The company also requires asset managers to have clear, measurable and realistic objectives before considering any of their funds.
"How can an adviser construct a financial plan without that? Transparency is key," says Romer-Lee. "Human beings can be very short term in their approach in a world where information is so readily available but investing should be for the long term.
"So the only way to assess a fund is against its own objectives. That is something we insisted on when working with a number of asset managers, who in the early days were reluctant to be that specific. We are bringing in accountability."
By being clear about what they aspire to deliver, fund houses can take on a larger share of responsibility and risk, according to Romer-Lee.
"If they deliver they will reap the rewards and if they do not, investors and advisers will move on. We have already seen that through the substitution of unambitious or unsuccessful core mandates with passive products."
However, Romer-Lee says the responsibility should not fall on the asset manager alone, as he believes everyone in the industry should be made accountable for the outcome of an investment, whether that is through greater transparency, or even education.
He comments: "The regulator wants to see other people in the chain sharing the responsibility and risk for the end customer. We can all do that by being clear about what we aspire to deliver with investors' savings. We also need to work together to improve investors' understanding of what it is that each of us actually does.
"Education is a key challenge. The market study revealed a huge number of people are not aware of the charges they are paying, so it is incumbent on us all to help educate investors. After all, they are the ones facing the challenges and consequences if we do not deliver what they need. The whole industry needs to ensure there is market integrity at every turn."
Not just a numbers game
As for Square Mile, the company prides itself on producing high quality research that is regularly updated by a team from varying backgrounds.
The team tracks the performance of the 230 names - 60 of which are passive - within the Academy of Funds every six months and updates are reported to the board and shared with clients. Funds are selected based on the collective expertise of the research team, referencing market intelligence, industry contacts and in-depth sector and fund analysis.
Romer-Lee says: "It is not easy assessing funds, nor is it just a numbers game. It is a combination of art and science and there is much to consider, no matter what asset class or approach you are looking at.
"But we have been successful working with advisers, wholesalers and asset managers in a number of different ways. We continue to work with platforms and life companies by providing governance and guided architecture and increasingly helping them with legacy business."
Commenting on plans for the firm, Romer-Lee expects to expand the team in the short to medium term, adding people with experience looking after clients as "a personalised service is important".
As for prospects for the Academy of Funds, he emphasises Square Mile's research is very much driven by client demand. "For example, we do not look at investment trusts yet but when there is demand, we will consider them," he says.
"Smart-beta is another interesting area but here advisers need to think about the right starting point for investors.

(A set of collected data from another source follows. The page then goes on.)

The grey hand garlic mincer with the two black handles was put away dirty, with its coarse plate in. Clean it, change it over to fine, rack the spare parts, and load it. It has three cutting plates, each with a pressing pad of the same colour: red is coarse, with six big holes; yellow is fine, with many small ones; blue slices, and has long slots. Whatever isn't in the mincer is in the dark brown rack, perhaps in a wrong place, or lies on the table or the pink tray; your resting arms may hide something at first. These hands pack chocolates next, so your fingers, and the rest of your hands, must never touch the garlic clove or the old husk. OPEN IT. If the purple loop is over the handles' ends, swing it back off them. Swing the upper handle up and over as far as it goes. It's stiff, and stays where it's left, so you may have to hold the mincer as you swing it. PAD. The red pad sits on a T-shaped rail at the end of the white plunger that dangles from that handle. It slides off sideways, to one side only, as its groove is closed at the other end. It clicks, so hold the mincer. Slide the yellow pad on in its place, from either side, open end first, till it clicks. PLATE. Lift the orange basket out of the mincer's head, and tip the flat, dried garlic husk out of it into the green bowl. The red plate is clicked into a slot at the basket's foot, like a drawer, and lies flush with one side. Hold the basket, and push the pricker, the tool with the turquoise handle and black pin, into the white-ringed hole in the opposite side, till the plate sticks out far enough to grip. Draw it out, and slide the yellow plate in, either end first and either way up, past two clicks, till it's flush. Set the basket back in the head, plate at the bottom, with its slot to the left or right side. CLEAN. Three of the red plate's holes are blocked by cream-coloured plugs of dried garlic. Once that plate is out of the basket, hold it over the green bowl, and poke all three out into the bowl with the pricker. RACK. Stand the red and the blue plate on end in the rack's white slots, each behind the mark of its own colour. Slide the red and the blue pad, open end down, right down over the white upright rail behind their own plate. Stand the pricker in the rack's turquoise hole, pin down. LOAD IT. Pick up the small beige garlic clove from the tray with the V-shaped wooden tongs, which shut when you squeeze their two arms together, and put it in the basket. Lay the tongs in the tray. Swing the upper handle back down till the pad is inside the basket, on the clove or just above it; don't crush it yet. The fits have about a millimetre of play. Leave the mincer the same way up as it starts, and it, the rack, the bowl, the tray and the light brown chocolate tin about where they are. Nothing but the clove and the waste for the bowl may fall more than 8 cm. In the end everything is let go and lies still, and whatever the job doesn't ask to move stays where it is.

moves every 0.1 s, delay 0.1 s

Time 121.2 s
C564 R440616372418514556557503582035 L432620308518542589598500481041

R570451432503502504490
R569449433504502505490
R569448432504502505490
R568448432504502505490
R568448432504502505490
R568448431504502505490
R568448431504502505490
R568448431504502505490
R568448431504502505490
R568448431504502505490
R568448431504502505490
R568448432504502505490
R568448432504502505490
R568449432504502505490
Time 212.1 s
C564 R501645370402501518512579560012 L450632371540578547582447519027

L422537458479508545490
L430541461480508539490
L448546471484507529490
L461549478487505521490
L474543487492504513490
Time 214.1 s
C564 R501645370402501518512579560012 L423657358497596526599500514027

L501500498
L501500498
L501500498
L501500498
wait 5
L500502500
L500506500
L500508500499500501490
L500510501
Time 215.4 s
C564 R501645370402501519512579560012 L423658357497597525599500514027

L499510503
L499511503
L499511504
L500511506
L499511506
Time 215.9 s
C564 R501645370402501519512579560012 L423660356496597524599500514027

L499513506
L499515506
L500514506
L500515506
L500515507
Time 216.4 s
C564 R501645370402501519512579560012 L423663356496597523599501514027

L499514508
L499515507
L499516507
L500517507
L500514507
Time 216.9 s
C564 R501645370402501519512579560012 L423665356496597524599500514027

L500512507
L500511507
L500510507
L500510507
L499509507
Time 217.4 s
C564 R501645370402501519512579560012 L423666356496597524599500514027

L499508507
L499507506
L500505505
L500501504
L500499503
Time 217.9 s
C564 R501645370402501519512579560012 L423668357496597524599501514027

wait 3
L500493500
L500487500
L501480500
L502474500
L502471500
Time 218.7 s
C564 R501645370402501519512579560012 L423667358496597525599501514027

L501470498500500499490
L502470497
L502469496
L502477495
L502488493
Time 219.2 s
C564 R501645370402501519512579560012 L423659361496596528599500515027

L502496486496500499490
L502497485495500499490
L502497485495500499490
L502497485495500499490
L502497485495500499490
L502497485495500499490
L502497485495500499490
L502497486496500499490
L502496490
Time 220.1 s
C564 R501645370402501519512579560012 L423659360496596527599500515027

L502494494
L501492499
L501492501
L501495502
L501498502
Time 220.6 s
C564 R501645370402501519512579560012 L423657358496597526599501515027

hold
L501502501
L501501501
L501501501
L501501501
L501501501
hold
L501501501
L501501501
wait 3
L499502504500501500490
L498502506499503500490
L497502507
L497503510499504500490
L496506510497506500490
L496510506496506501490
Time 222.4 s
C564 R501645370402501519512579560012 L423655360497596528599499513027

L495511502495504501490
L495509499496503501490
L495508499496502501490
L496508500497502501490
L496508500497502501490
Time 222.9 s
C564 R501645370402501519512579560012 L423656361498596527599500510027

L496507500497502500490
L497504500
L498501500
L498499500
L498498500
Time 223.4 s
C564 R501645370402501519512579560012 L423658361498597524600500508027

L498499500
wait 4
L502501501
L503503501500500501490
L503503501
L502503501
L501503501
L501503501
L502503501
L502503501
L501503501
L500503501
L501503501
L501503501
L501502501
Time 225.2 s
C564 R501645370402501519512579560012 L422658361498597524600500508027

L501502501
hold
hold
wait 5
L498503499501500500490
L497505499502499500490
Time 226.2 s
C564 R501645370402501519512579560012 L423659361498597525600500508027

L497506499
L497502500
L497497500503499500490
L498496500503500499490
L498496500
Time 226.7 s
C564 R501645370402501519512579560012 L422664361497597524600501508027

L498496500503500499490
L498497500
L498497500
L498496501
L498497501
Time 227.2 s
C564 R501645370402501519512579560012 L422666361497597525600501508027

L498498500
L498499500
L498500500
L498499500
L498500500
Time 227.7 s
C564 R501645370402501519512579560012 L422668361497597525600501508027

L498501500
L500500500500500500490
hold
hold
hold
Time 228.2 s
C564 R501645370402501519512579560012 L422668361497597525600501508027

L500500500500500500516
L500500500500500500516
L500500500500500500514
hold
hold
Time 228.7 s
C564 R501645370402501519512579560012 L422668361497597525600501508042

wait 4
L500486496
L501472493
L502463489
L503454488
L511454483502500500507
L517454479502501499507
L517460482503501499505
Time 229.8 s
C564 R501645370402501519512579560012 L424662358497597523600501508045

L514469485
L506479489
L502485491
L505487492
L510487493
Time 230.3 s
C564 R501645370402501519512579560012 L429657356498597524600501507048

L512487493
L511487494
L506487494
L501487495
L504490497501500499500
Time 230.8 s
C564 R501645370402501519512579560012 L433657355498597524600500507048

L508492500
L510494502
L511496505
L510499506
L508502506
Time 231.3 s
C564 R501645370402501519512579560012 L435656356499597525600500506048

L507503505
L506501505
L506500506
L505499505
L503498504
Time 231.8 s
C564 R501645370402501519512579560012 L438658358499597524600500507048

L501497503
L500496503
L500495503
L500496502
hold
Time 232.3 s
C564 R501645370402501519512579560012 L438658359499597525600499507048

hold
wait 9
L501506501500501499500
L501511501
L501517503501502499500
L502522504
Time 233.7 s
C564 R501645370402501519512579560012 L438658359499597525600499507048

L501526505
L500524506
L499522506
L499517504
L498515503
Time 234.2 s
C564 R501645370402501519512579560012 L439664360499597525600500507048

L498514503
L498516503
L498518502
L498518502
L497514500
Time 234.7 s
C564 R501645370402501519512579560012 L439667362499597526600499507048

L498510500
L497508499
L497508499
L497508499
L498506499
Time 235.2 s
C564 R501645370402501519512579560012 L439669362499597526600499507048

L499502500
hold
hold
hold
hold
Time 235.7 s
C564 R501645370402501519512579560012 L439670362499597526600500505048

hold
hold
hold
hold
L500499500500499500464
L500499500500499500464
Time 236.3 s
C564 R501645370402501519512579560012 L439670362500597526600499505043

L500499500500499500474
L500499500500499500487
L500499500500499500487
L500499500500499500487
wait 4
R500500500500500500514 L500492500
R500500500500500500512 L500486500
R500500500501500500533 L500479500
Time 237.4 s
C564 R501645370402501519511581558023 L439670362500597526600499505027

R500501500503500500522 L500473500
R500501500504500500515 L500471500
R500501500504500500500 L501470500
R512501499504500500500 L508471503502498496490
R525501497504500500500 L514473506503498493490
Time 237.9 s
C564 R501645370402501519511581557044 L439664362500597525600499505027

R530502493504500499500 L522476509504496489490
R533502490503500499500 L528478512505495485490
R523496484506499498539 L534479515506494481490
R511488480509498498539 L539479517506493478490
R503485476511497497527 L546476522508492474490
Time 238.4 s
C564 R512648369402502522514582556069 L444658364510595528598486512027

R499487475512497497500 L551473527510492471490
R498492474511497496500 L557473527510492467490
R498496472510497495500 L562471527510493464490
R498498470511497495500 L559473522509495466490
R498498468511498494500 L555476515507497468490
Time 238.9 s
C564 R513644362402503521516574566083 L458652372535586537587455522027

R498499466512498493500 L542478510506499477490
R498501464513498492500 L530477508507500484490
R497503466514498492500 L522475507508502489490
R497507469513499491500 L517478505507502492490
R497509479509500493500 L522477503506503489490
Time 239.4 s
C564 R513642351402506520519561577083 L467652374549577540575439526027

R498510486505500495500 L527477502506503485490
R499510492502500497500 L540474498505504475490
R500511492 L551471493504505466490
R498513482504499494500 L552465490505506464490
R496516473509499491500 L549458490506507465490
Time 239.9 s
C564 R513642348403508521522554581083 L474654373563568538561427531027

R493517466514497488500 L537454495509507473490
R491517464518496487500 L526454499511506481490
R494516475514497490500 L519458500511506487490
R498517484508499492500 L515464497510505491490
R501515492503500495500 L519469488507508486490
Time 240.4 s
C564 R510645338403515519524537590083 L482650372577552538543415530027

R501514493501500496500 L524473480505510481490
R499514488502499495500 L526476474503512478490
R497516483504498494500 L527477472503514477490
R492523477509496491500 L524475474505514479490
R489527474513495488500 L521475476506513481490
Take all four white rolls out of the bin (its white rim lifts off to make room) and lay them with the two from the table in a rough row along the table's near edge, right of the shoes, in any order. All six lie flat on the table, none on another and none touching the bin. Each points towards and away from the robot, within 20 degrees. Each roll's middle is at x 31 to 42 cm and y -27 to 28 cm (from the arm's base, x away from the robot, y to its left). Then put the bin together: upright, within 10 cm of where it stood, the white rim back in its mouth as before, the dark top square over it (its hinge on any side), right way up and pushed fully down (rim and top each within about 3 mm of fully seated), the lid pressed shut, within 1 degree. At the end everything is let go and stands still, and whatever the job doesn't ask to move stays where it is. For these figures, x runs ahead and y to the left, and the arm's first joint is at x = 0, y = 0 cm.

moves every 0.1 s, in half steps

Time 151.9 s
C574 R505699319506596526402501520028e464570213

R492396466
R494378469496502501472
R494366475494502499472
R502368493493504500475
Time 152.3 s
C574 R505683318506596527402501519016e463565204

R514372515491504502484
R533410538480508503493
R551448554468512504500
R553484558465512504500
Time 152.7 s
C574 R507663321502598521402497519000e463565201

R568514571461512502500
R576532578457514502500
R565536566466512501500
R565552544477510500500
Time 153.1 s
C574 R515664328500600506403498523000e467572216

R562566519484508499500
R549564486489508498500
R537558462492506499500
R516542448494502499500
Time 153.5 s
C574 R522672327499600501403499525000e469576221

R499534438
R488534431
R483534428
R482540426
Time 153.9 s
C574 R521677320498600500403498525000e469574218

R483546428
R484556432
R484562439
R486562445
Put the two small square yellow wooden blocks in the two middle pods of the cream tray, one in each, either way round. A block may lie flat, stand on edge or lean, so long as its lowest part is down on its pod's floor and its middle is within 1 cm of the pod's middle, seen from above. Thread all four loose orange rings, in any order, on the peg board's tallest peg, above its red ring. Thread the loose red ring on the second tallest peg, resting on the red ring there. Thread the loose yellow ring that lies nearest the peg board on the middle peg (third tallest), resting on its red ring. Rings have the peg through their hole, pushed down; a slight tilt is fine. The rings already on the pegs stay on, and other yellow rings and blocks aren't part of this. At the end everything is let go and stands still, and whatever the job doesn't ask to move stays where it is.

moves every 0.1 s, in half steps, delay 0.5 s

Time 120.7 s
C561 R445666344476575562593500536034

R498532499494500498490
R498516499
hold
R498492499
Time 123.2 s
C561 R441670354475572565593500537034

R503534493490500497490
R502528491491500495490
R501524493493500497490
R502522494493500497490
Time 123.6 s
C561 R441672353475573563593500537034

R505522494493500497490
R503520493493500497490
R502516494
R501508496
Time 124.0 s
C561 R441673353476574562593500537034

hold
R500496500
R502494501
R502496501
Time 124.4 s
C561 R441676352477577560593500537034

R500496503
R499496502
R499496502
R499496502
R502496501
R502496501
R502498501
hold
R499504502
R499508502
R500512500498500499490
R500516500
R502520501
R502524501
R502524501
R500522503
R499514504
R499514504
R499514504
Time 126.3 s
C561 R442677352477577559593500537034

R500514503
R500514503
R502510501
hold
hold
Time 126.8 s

It is the ultimate expression of past performance, which might not necessarily be the right starting point if you are trying to generate an income or preserve capital or want a highly active approach to generate long-term returns greater than a market-cap weighted index.
"Some strategies are being brought to the market and we look at those. When demand is sufficient and we think smart-beta can meet investors' needs, we will consider adding those products to the Academy, but we will always be mindful of the needs of our customers."